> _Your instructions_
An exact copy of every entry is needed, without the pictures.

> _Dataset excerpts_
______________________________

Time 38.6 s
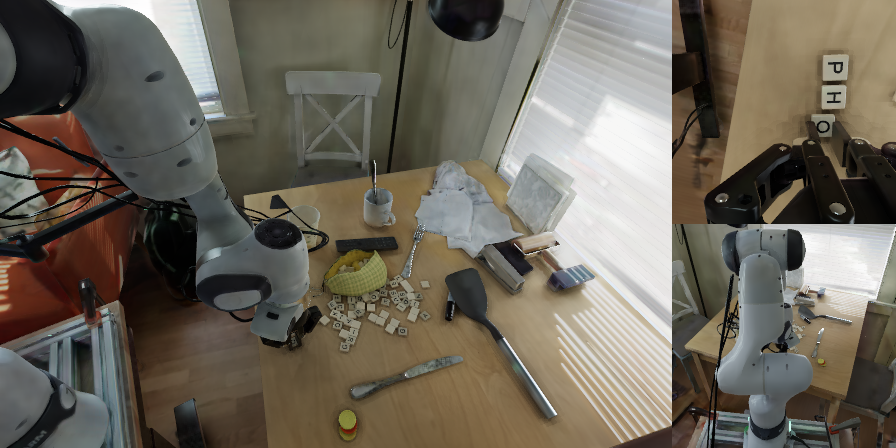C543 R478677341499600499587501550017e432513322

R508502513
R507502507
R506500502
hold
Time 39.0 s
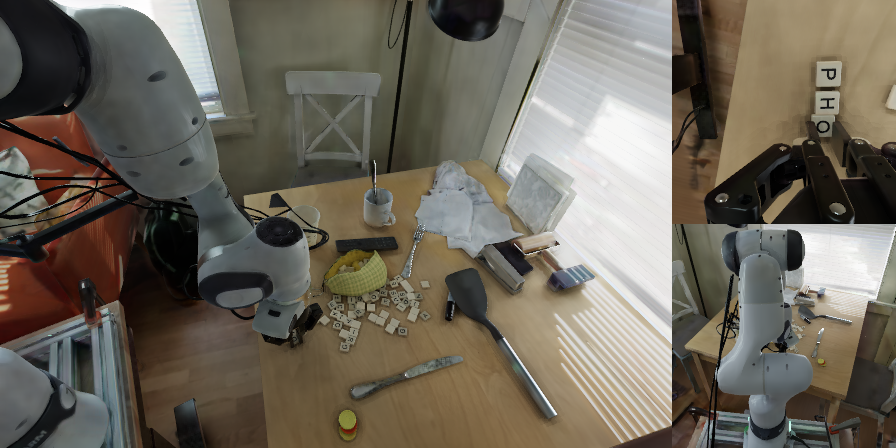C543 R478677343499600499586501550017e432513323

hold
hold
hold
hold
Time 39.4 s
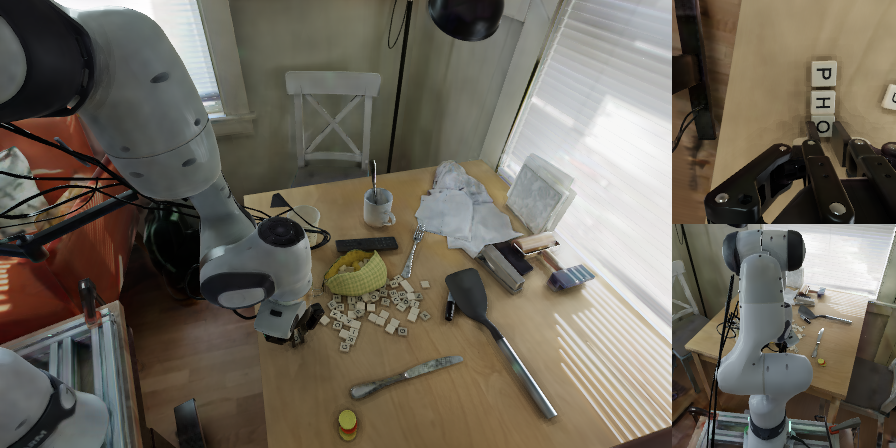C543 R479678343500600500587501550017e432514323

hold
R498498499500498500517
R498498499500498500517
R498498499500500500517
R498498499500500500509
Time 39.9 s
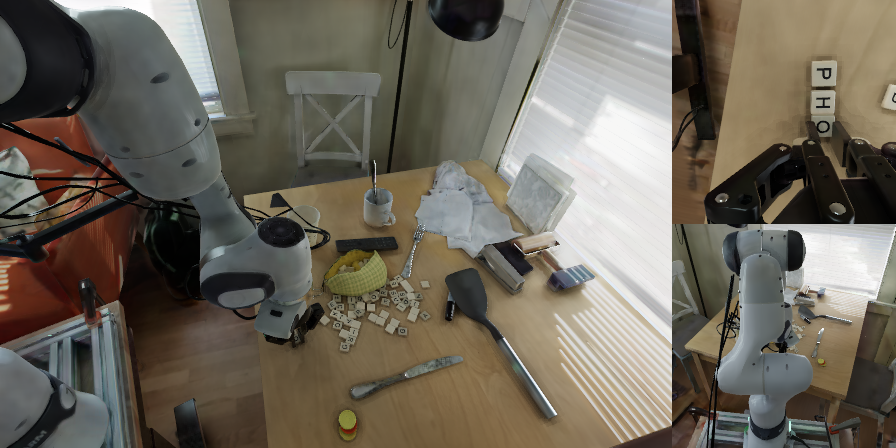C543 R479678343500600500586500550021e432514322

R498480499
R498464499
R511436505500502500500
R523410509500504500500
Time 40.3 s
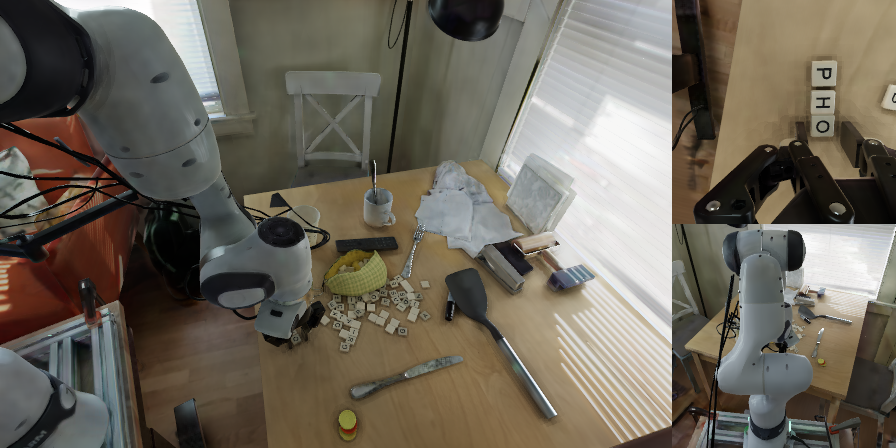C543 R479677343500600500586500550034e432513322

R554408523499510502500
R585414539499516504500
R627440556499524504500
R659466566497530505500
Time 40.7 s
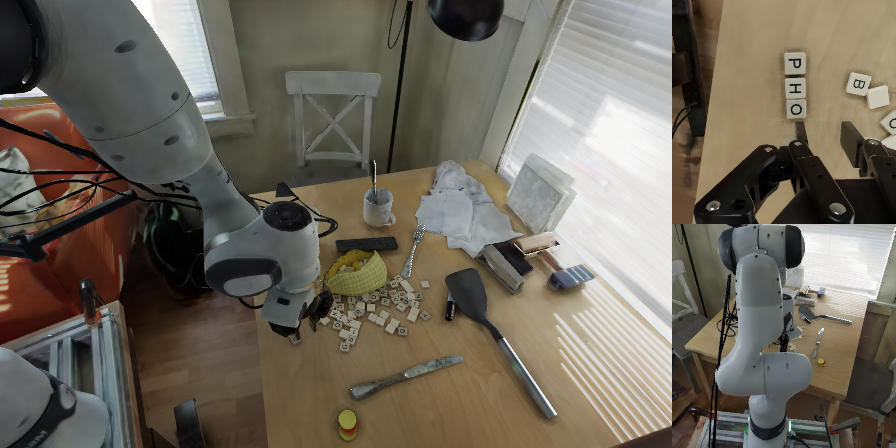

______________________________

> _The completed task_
Time 38.6 s
C543 R478677341499600499587501550017e432513322

R508502513
R507502507
R506500502
hold
Time 39.0 s
C543 R478677343499600499586501550017e432513323

hold
hold
hold
hold
Time 39.4 s
C543 R479678343500600500587501550017e432514323

hold
R498498499500498500517
R498498499500498500517
R498498499500500500517
R498498499500500500509
Time 39.9 s
C543 R479678343500600500586500550021e432514322

R498480499
R498464499
R511436505500502500500
R523410509500504500500
Time 40.3 s
C543 R479677343500600500586500550034e432513322

R554408523499510502500
R585414539499516504500
R627440556499524504500
R659466566497530505500
Time 40.7 s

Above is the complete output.